熱ショックタンパク質(HSP)と免疫

熱ショックタンパク質(HSP)と免疫の関係についてメモ書きしています。

・HSPは細胞を保護したり、分子シャペロンとして働いたり、炎症を抑えたりするなどの細胞内の働きだけでなく、細胞外でも働いている。
→HSPの一部は細胞の外へ排出され免疫系を活性化したり、炎症を起こしたり、傷や潰瘍の修復を促進したりする。
 
・ストレス時に産生されたHSPは、最初は細胞内で変性したタンパク質を再生し細胞を保護するなど、その細胞を何とか維持しようとする。
 ある程度維持できた場合、過剰な炎症が起こらないように炎症を抑える。
 
・ストレスによる傷害が強く細胞死や組織傷害が起こってしまった場合には、細胞内のHSPを細胞外へ放出し免疫や炎症を活性化する事により、侵入した細菌などを殺すとともに、傷害された組織の治癒を促進する。

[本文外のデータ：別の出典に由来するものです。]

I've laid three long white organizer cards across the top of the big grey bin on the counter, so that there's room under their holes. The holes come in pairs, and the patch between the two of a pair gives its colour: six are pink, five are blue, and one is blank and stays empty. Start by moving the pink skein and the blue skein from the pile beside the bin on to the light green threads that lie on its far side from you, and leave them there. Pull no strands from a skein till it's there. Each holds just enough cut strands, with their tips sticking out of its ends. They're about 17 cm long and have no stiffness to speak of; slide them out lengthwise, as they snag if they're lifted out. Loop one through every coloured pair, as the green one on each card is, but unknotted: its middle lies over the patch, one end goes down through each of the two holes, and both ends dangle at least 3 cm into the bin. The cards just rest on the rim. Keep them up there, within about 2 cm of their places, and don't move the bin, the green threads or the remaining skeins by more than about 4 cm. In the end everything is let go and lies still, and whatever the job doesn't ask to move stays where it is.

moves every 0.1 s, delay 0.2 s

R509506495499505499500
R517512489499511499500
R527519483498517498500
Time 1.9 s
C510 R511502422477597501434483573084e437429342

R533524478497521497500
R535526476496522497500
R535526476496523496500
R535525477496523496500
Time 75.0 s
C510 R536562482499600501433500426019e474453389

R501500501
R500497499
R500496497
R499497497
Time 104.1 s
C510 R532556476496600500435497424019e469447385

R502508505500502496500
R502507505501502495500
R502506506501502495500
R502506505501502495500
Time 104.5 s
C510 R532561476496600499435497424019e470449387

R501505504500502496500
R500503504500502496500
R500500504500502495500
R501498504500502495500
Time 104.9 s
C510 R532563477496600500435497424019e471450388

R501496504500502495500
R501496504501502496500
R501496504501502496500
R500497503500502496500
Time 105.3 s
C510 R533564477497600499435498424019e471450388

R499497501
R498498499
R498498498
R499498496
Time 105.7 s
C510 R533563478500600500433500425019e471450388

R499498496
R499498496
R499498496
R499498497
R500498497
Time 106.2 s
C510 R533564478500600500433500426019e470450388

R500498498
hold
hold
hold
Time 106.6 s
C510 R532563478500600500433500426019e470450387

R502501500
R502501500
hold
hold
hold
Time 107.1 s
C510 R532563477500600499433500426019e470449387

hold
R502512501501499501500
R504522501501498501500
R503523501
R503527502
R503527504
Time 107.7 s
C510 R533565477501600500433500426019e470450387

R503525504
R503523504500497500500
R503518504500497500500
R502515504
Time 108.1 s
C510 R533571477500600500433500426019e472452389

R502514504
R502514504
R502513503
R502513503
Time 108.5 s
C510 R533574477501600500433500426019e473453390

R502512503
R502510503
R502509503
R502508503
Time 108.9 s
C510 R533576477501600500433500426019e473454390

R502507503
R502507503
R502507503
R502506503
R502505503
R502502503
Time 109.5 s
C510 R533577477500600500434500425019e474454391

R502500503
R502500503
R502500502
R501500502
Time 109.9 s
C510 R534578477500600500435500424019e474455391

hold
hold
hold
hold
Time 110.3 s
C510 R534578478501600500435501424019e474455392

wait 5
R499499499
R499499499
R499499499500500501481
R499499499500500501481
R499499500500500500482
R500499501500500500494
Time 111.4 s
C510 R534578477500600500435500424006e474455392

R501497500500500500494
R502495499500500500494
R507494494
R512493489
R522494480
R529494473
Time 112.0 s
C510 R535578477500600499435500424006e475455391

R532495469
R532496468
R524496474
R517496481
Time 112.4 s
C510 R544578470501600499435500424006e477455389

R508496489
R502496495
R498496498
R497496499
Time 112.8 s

 その後、ある程度状況が改善すると、今度は増産されたHSPが再び細胞内で働き、過剰な炎症を抑え通常の状態に戻す。
 
・ウィルスが感染した細胞やDNAが変化してしまった細胞など弱った細胞は、HSPを細胞表面に出したり、HSPを放出したりして、体全体に悪影響を与えてしまう状況にあることを知らせている。
 このHSPは自然免疫を活性化し、外部から侵入した細菌と同じように自らを除去させている。
 自分がピンチな状態にあることをストレスによって増えるHSPを目印にして伝えている。
 
・HSPはストレスに対して細胞を強くしているだけでなく、ストレス時に起こる様々な反応(炎症、修復、弱った細胞の除去など)が協調して行われるように調節している。